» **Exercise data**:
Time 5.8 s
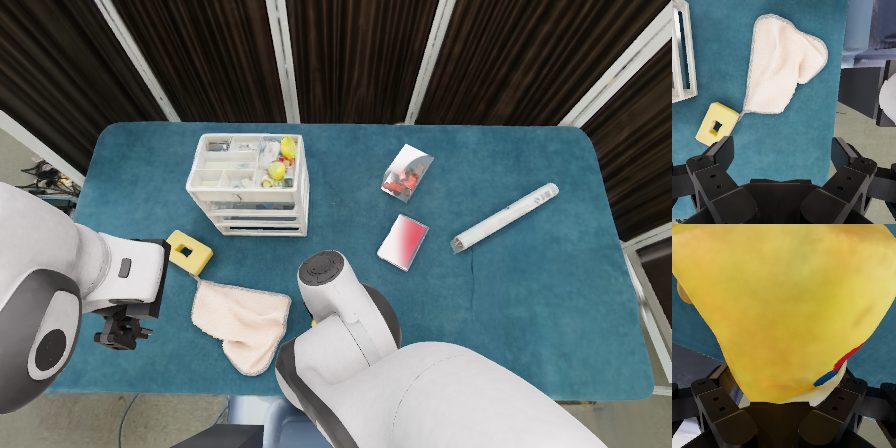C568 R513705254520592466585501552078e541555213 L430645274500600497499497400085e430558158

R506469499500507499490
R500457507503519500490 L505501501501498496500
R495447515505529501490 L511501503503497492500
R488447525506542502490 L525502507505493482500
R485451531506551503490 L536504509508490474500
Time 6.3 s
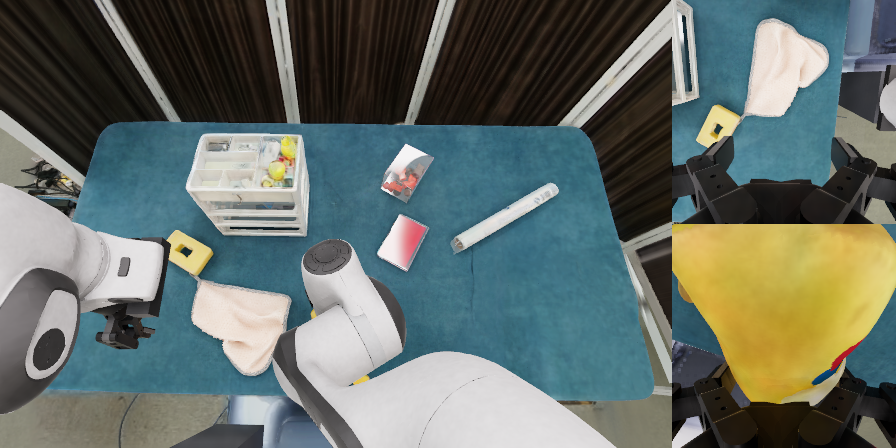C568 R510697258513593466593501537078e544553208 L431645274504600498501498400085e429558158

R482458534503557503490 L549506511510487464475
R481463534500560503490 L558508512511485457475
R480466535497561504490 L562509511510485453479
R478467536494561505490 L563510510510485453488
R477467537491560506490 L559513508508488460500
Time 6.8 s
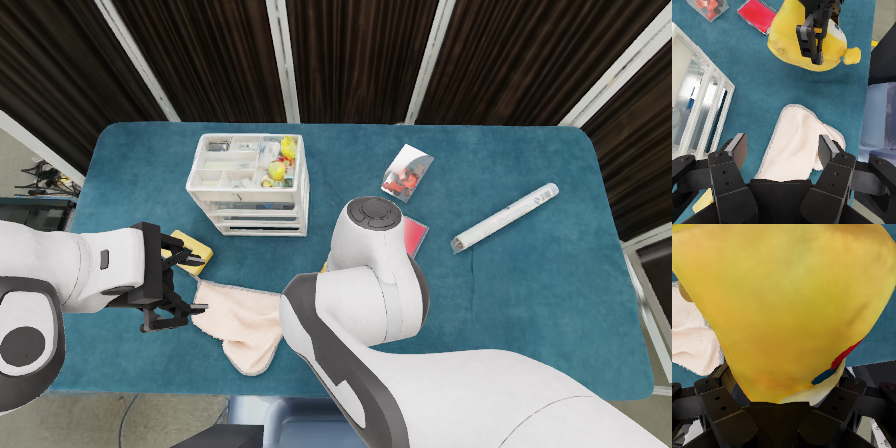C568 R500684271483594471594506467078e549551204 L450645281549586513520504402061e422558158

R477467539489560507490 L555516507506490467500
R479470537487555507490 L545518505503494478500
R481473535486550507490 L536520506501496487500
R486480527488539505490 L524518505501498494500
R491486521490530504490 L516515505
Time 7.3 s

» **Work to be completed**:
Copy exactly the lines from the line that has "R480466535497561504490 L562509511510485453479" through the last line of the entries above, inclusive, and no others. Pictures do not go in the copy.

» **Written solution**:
R480466535497561504490 L562509511510485453479
R478467536494561505490 L563510510510485453488
R477467537491560506490 L559513508508488460500
Time 6.8 s
C568 R500684271483594471594506467078e549551204 L450645281549586513520504402061e422558158

R477467539489560507490 L555516507506490467500
R479470537487555507490 L545518505503494478500
R481473535486550507490 L536520506501496487500
R486480527488539505490 L524518505501498494500
R491486521490530504490 L516515505
Time 7.3 s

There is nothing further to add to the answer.